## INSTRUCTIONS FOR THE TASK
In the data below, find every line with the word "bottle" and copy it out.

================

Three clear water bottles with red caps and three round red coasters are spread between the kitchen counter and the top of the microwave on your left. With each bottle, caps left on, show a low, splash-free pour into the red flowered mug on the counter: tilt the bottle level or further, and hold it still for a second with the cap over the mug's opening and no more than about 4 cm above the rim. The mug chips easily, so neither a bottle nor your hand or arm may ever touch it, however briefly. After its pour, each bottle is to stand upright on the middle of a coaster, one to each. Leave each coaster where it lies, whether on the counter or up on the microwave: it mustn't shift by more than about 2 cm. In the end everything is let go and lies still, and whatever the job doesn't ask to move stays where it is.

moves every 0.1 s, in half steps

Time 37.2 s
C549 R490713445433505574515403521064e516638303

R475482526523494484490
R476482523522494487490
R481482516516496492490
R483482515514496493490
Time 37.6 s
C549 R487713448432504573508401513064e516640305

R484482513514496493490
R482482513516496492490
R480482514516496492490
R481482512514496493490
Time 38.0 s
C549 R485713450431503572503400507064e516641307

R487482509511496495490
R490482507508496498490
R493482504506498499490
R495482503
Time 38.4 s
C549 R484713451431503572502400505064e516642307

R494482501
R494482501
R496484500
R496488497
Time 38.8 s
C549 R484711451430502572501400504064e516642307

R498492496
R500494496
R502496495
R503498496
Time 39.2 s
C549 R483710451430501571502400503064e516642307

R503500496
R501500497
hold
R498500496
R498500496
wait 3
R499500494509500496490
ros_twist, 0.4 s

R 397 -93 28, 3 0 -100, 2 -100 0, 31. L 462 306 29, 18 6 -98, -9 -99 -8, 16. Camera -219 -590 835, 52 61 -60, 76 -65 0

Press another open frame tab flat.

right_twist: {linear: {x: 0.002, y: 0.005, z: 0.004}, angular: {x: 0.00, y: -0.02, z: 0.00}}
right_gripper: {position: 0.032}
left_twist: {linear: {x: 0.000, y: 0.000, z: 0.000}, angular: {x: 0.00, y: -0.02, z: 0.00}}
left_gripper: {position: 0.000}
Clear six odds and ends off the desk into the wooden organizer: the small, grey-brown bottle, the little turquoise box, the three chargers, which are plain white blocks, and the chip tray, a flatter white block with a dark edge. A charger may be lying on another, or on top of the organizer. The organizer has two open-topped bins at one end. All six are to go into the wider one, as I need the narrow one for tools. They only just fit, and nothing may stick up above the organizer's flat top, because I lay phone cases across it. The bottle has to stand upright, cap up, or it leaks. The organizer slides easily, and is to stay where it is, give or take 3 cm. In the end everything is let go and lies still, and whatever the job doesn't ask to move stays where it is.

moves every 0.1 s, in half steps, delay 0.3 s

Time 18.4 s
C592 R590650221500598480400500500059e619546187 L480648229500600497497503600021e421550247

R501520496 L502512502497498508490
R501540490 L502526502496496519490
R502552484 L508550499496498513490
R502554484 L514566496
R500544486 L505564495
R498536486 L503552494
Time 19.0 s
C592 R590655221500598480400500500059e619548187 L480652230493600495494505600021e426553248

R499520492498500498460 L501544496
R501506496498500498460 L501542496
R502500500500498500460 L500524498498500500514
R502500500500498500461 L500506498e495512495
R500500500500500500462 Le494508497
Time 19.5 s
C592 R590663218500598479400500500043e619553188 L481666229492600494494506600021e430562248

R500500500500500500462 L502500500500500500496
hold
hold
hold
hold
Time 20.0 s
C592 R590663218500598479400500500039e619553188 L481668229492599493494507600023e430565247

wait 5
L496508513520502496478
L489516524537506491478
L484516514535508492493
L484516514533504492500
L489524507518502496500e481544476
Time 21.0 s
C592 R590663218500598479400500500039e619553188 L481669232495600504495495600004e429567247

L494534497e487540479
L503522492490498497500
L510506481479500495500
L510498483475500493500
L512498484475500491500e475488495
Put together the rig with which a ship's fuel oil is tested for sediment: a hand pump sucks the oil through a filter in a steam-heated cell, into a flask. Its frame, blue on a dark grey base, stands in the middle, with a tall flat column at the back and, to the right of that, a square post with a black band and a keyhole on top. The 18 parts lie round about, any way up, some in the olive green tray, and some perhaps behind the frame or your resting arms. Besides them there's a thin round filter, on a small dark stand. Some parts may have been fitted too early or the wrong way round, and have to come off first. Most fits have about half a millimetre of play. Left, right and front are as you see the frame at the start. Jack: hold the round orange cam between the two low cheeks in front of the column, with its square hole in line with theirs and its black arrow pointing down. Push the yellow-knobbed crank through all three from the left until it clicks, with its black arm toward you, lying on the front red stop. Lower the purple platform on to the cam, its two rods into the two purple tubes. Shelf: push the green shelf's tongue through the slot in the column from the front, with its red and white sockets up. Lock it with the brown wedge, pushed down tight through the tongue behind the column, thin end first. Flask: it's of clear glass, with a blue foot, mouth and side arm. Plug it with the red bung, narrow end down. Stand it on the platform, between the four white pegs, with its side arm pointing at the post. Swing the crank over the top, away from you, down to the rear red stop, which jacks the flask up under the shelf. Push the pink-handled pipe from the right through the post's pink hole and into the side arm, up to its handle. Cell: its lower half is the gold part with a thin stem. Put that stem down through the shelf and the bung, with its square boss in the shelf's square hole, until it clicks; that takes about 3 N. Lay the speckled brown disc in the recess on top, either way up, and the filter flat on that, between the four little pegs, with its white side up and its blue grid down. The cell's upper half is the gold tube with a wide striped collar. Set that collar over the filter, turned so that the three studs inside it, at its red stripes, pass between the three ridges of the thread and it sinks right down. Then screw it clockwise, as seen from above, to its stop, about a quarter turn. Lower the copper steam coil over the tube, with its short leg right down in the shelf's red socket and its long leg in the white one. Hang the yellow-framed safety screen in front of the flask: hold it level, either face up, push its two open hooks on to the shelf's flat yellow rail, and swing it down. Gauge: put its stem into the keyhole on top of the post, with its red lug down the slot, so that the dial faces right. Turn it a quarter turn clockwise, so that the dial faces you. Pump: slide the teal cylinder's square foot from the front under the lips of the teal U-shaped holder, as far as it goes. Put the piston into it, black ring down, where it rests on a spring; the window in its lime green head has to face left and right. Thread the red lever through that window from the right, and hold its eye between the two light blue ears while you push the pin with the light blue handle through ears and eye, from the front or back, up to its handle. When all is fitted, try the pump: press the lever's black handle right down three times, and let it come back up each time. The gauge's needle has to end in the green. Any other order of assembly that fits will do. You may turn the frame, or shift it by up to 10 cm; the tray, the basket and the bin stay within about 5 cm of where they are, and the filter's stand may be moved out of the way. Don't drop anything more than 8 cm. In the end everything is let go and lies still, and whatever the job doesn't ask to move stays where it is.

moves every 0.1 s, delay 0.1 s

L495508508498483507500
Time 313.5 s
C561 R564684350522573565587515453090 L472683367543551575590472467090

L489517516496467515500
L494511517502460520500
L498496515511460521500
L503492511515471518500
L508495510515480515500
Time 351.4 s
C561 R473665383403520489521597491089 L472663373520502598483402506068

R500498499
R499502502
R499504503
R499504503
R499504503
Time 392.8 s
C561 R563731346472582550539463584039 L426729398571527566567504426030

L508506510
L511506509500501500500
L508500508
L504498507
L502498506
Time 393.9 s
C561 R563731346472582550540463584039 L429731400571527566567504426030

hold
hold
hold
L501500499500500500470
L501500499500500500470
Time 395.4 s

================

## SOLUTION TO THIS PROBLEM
Three clear water bottles with red caps and three round red coasters are spread between the kitchen counter and the top of the microwave on your left. With each bottle, caps left on, show a low, splash-free pour into the red flowered mug on the counter: tilt the bottle level or further, and hold it still for a second with the cap over the mug's opening and no more than about 4 cm above the rim. The mug chips easily, so neither a bottle nor your hand or arm may ever touch it, however briefly. After its pour, each bottle is to stand upright on the middle of a coaster, one to each. Leave each coaster where it lies, whether on the counter or up on the microwave: it mustn't shift by more than about 2 cm. In the end everything is let go and lies still, and whatever the job doesn't ask to move stays where it is.
Clear six odds and ends off the desk into the wooden organizer: the small, grey-brown bottle, the little turquoise box, the three chargers, which are plain white blocks, and the chip tray, a flatter white block with a dark edge. A charger may be lying on another, or on top of the organizer. The organizer has two open-topped bins at one end. All six are to go into the wider one, as I need the narrow one for tools. They only just fit, and nothing may stick up above the organizer's flat top, because I lay phone cases across it. The bottle has to stand upright, cap up, or it leaks. The organizer slides easily, and is to stay where it is, give or take 3 cm. In the end everything is let go and lies still, and whatever the job doesn't ask to move stays where it is.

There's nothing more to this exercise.